After catching a glimpse inside the boiler room one day, Fomoaley became fascinated by the flames, which burned in the heart of the ship. He rushed to describe the sight to the others: “A great fire burned all the time . . . I was afraid that it would burn us all up, but the white men knew how to shut it up.”3 The chief took to lurking in the doorway near the boiler room, hoping that the men would let him peer into the flames again.
Truman felt cramped in his second-class cabin, but he was a good deal more comfortable than his new employees. Each morning he took the time to dress in his finest clothes. He was a self-made man who believed in dressing to impress. After all, you never knew whom you might meet around the next corner. Truman broke up the monotony of the long days at sea with regular visits to the salon and the smoking room, and strolls round the deck. Usually he ate with Moody and Callahan, and sometimes with men and women they had met on the journey, but as the ship sailed north to Japan he chose to dine alone. He was in a melancholy frame of mind. The enforced inactivity of sea travel didn’t suit him, and he didn’t feel like making small talk. Truman wondered what Sallie was doing. Good old Sallie. Once upon a time he would never have imagined himself with someone like her. She was so different from his first wife, the kind, gentle, self-sacrificing Myrtle. Sallie was feisty, high-spirited, and spoiled. She could be stubborn and infuriating but
he adored everything about her. Sallie’s father said she’d inherited her hot blood from her Irish mother, who’d passed away when Sallie was an infant.
The announcement that the ship would soon be docking at Kobe interrupted Truman’s thoughts. In the Japanese port, Truman took the opportunity to stretch his legs. He visited the telegraph office, where he sent a note to Sallie, telling her all was well and that he was due to arrive in Vancouver on April 18. He would be in touch again when they landed to make arrangements to meet up with her. He wired the organizers of the Lewis and Clark Exposition in Portland, Oregon; and sent another telegram to Frederic Thompson and Elmer “Skip” Dundy, the owners of Luna Park, the newest and best of the Coney Island amusement parks. With interest in the Igorrotes on the East and West coasts, Truman saw no reason why he couldn’t do business with both parties, for the right price. He suggested to the Lewis and Clark organizers that he meet them to discuss an Igorrote exhibit, and then he invited Thompson and Dundy to make him an offer, stressing that they weren’t the only party bidding.

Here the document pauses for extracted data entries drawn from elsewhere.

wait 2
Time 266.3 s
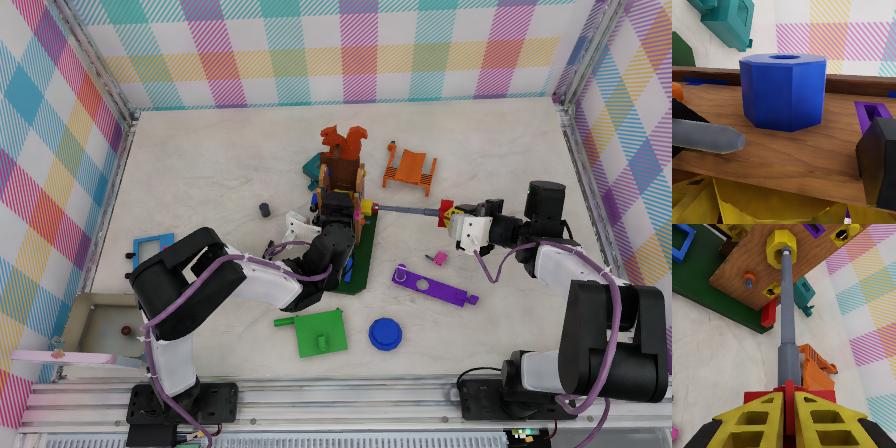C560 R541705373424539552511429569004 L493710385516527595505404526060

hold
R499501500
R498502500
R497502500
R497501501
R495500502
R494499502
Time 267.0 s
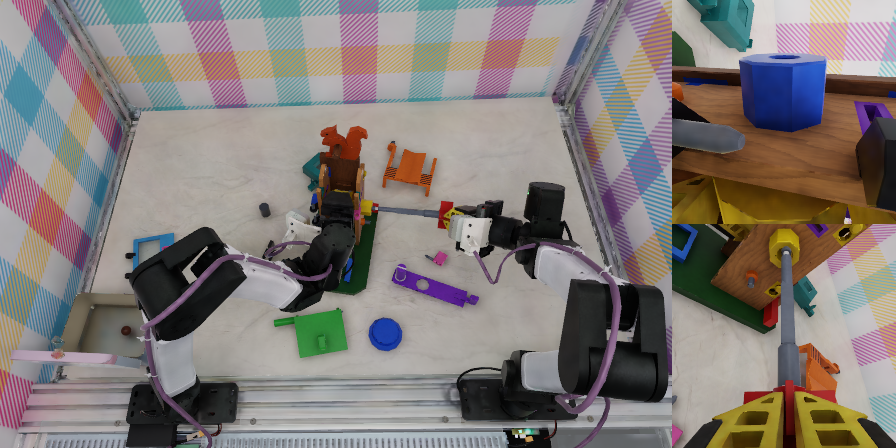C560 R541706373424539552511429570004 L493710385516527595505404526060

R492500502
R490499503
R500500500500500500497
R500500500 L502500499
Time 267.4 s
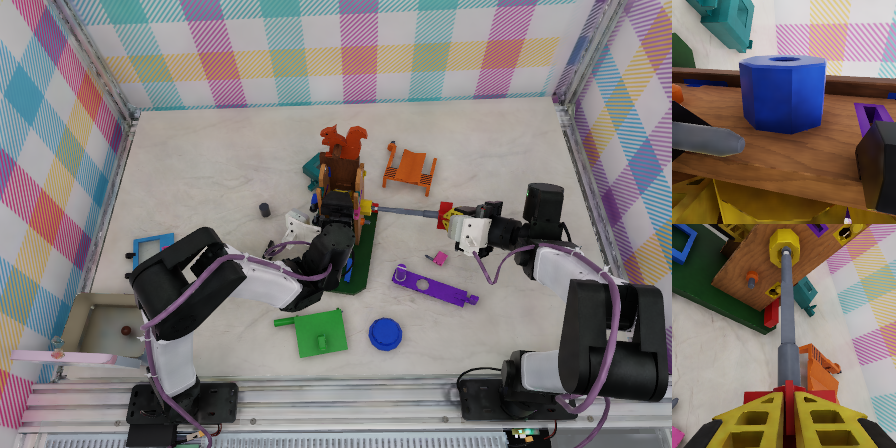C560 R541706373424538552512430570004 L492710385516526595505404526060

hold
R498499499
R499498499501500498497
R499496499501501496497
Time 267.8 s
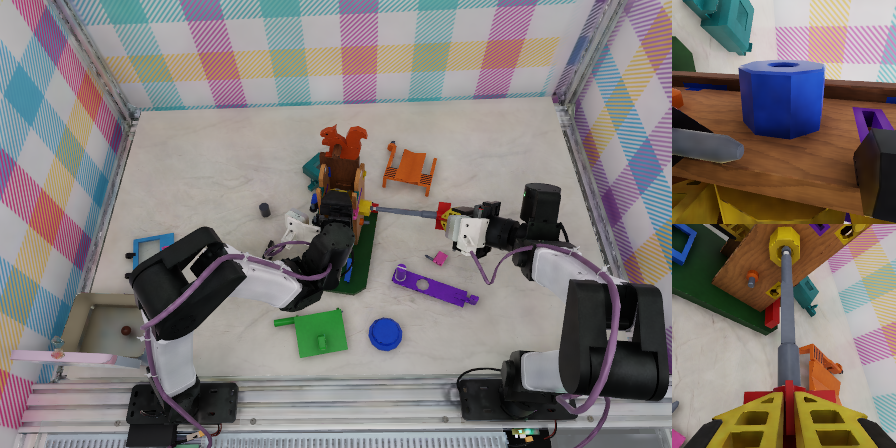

The showman also sent messages to newspaper editors. He knew that if he sent a steady stream of tidbits ahead to excite the American public, he would have a ready-made audience waiting for them when they landed. He informed the editors that the Igorrotes hunted the heads of their neighbors for sport, then celebrated the kill with a month of feasting and by having new tattoos inked on their chests. He described how the Igorrotes, with their brown bodies covered only in flimsy loincloths, writhed and gyrated to the sound of tom-tom drums at their tribal feasts. To seal their reputation as uncivilized and exotic, he added that they ate dog and that the men, women, and children alike were all ferocious cigar smokers. The American public was in for a treat.